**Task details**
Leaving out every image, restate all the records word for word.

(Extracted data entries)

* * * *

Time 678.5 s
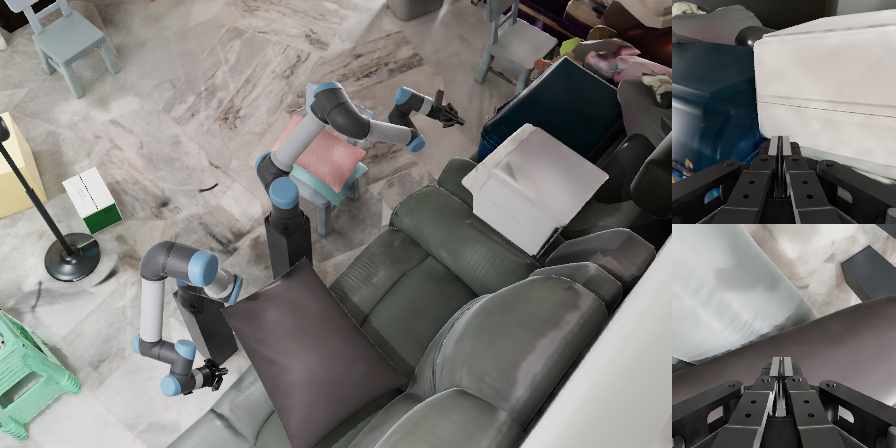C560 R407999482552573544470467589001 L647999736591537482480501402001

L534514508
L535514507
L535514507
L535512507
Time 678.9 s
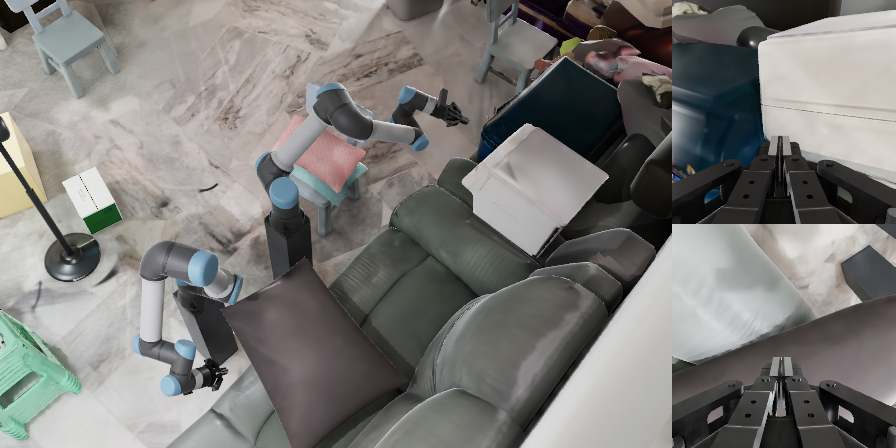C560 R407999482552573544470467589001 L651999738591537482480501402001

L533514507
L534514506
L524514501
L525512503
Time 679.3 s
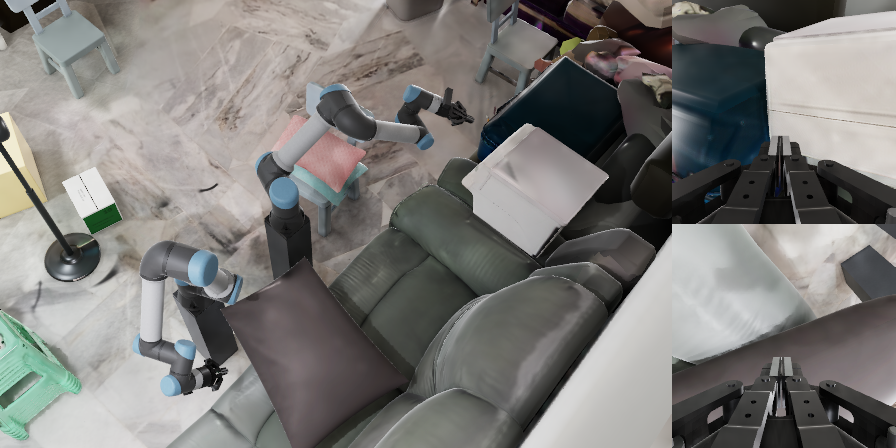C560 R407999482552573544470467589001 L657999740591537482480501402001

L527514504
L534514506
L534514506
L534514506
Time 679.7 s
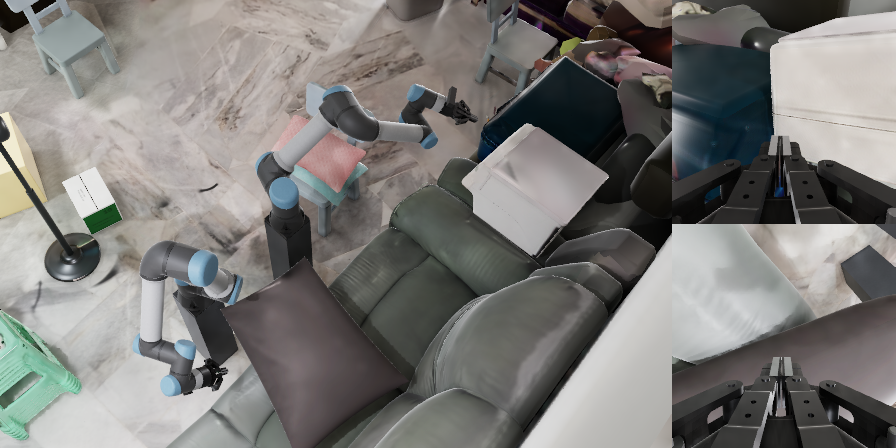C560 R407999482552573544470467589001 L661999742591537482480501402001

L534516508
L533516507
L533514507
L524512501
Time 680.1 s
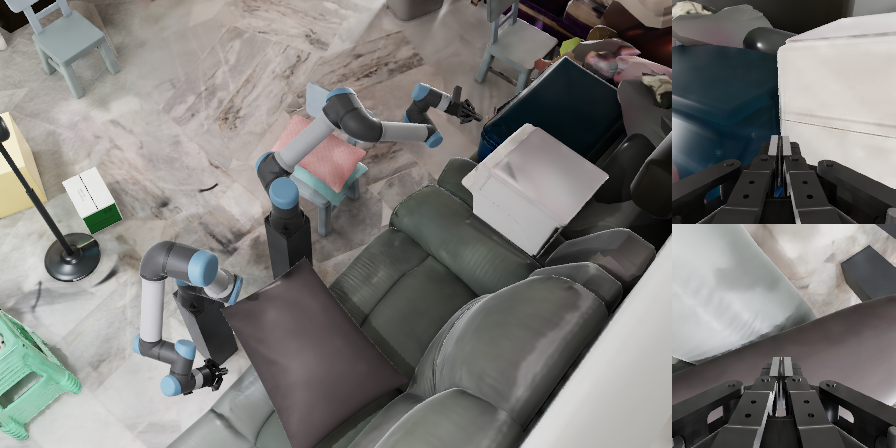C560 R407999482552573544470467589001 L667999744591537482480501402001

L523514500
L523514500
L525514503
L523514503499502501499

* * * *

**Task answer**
Time 678.5 s
C560 R407999482552573544470467589001 L647999736591537482480501402001

L534514508
L535514507
L535514507
L535512507
Time 678.9 s
C560 R407999482552573544470467589001 L651999738591537482480501402001

L533514507
L534514506
L524514501
L525512503
Time 679.3 s
C560 R407999482552573544470467589001 L657999740591537482480501402001

L527514504
L534514506
L534514506
L534514506
Time 679.7 s
C560 R407999482552573544470467589001 L661999742591537482480501402001

L534516508
L533516507
L533514507
L524512501
Time 680.1 s
C560 R407999482552573544470467589001 L667999744591537482480501402001

L523514500
L523514500
L525514503
L523514503499502501499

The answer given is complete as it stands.